Computational methods for kinetic treatment of even
complicated chemical systems have been developed to a high
standard, and they will surely be further improved. As computer capacity becomes much more readily available in the
future, these methods will become more generally applicable.
The quality of the reaction model will then be the limiting
factor. The quality of models, however, largely depends on
the accuracy with which the kinetic constants of the particular elementary reactions are known. Therefore methods of
experimental determination and evaluation of kinetic constants will become more important.
The application of such methods will initially be focused
upon more special problems such as the effect of additional
substances on reaction rates and product distributions. Within this kind of work the “inverse problem” and sensitivity
analysis play an important part in obtaining quantitative information. The scope of these methods will be enhanced if
they can be extended to the computation of heterogeneous
reactions too. For this type of reaction, absorption, desorption, and diffusion processes have to be included in the reaction scheme. This does not mean that the reaction models become more complicated.

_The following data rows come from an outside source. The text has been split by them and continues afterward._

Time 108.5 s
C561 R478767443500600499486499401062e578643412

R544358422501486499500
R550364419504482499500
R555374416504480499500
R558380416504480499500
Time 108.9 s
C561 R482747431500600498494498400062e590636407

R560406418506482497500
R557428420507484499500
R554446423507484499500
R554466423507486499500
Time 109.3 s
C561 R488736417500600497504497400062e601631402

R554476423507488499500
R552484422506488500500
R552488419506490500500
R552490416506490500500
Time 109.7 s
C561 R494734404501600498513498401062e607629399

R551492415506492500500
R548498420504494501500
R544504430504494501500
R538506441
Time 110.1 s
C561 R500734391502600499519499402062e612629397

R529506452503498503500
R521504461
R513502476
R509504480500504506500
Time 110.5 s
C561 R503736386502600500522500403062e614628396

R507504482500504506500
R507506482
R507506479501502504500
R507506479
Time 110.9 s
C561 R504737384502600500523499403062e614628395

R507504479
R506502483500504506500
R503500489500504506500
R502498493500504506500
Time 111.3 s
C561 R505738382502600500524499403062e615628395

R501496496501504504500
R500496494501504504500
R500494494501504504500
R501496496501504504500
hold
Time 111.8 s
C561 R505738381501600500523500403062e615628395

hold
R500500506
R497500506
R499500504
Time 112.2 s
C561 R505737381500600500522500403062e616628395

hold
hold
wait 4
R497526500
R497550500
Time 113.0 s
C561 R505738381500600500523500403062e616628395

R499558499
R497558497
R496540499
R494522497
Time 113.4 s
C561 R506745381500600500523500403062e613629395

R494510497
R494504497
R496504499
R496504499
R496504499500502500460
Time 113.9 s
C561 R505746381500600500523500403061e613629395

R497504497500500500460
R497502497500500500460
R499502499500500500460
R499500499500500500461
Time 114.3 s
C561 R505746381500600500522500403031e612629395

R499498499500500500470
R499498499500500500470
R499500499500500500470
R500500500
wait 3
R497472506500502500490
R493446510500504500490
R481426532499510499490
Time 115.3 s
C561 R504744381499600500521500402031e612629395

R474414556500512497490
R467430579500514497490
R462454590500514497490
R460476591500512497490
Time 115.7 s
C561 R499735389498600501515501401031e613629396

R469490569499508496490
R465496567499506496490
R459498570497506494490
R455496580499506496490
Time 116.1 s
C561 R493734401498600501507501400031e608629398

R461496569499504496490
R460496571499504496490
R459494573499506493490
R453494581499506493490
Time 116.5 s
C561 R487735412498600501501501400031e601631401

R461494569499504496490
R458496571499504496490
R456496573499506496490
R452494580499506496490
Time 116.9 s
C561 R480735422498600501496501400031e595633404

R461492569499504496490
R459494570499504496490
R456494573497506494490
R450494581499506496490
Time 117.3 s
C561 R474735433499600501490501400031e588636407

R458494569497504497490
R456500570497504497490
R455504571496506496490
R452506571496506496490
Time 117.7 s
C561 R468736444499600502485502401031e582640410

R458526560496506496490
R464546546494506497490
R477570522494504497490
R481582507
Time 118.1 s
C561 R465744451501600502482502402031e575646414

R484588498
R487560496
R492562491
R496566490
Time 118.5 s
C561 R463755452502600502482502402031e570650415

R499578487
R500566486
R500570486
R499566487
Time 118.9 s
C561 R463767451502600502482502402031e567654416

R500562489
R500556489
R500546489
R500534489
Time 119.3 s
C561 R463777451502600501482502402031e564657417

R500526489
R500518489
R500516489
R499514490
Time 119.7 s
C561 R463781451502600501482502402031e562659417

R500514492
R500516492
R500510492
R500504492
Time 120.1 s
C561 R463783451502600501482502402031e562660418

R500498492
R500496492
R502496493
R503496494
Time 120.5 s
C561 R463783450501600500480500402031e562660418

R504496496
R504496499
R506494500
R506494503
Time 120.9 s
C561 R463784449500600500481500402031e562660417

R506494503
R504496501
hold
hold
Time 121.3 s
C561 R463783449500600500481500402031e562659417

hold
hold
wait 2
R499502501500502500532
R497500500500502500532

On the contrary, in catalytic processes the number of “important” elementary reactions is
comparatively small.
Although the methods outlined above may be viewed with
skepsis, perhaps due to the complicated mathematics involved, they nevertheless supply detailed information about
the mechanism and time dependence of complicated reactions and permit a fast and reliable simulation of the influences of different parameters on chemical reactions. This
is a significant progress in chemical kinetics.